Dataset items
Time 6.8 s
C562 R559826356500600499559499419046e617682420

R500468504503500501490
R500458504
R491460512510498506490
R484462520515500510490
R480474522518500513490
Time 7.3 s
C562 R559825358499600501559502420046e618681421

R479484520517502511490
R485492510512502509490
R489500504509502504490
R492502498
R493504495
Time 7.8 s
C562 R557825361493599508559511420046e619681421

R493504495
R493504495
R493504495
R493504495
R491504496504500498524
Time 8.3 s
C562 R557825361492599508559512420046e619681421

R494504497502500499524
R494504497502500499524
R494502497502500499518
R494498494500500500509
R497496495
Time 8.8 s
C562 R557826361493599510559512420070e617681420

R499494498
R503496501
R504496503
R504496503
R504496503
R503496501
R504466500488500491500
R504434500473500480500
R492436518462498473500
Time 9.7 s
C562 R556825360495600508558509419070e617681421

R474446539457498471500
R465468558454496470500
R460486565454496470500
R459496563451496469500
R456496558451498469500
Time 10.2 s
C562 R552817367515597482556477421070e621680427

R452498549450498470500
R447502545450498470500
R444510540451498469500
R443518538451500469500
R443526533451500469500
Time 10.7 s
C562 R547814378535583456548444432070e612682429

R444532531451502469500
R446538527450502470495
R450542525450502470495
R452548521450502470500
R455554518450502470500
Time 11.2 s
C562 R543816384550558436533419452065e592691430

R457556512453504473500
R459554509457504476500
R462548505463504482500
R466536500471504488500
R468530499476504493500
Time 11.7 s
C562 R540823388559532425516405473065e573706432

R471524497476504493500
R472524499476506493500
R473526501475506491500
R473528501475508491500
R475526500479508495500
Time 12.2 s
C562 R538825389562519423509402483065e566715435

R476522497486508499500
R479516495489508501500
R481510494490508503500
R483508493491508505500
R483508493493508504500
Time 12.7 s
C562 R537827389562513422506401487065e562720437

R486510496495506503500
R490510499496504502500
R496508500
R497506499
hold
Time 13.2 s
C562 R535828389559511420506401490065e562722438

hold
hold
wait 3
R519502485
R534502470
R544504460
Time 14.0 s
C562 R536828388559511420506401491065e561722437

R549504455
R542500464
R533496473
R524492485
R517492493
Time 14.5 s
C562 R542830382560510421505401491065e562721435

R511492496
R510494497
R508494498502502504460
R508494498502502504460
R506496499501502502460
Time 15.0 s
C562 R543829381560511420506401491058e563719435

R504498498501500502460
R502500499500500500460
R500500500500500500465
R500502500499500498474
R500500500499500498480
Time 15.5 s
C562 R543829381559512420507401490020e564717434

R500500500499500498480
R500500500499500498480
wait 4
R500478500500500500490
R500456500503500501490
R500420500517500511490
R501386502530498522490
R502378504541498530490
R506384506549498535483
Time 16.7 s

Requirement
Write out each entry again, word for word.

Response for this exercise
Time 6.8 s
C562 R559826356500600499559499419046e617682420

R500468504503500501490
R500458504
R491460512510498506490
R484462520515500510490
R480474522518500513490
Time 7.3 s
C562 R559825358499600501559502420046e618681421

R479484520517502511490
R485492510512502509490
R489500504509502504490
R492502498
R493504495
Time 7.8 s
C562 R557825361493599508559511420046e619681421

R493504495
R493504495
R493504495
R493504495
R491504496504500498524
Time 8.3 s
C562 R557825361492599508559512420046e619681421

R494504497502500499524
R494504497502500499524
R494502497502500499518
R494498494500500500509
R497496495
Time 8.8 s
C562 R557826361493599510559512420070e617681420

R499494498
R503496501
R504496503
R504496503
R504496503
R503496501
R504466500488500491500
R504434500473500480500
R492436518462498473500
Time 9.7 s
C562 R556825360495600508558509419070e617681421

R474446539457498471500
R465468558454496470500
R460486565454496470500
R459496563451496469500
R456496558451498469500
Time 10.2 s
C562 R552817367515597482556477421070e621680427

R452498549450498470500
R447502545450498470500
R444510540451498469500
R443518538451500469500
R443526533451500469500
Time 10.7 s
C562 R547814378535583456548444432070e612682429

R444532531451502469500
R446538527450502470495
R450542525450502470495
R452548521450502470500
R455554518450502470500
Time 11.2 s
C562 R543816384550558436533419452065e592691430

R457556512453504473500
R459554509457504476500
R462548505463504482500
R466536500471504488500
R468530499476504493500
Time 11.7 s
C562 R540823388559532425516405473065e573706432

R471524497476504493500
R472524499476506493500
R473526501475506491500
R473528501475508491500
R475526500479508495500
Time 12.2 s
C562 R538825389562519423509402483065e566715435

R476522497486508499500
R479516495489508501500
R481510494490508503500
R483508493491508505500
R483508493493508504500
Time 12.7 s
C562 R537827389562513422506401487065e562720437

R486510496495506503500
R490510499496504502500
R496508500
R497506499
hold
Time 13.2 s
C562 R535828389559511420506401490065e562722438

hold
hold
wait 3
R519502485
R534502470
R544504460
Time 14.0 s
C562 R536828388559511420506401491065e561722437

R549504455
R542500464
R533496473
R524492485
R517492493
Time 14.5 s
C562 R542830382560510421505401491065e562721435

R511492496
R510494497
R508494498502502504460
R508494498502502504460
R506496499501502502460
Time 15.0 s
C562 R543829381560511420506401491058e563719435

R504498498501500502460
R502500499500500500460
R500500500500500500465
R500502500499500498474
R500500500499500498480
Time 15.5 s
C562 R543829381559512420507401490020e564717434

R500500500499500498480
R500500500499500498480
wait 4
R500478500500500500490
R500456500503500501490
R500420500517500511490
R501386502530498522490
R502378504541498530490
R506384506549498535483
Time 16.7 s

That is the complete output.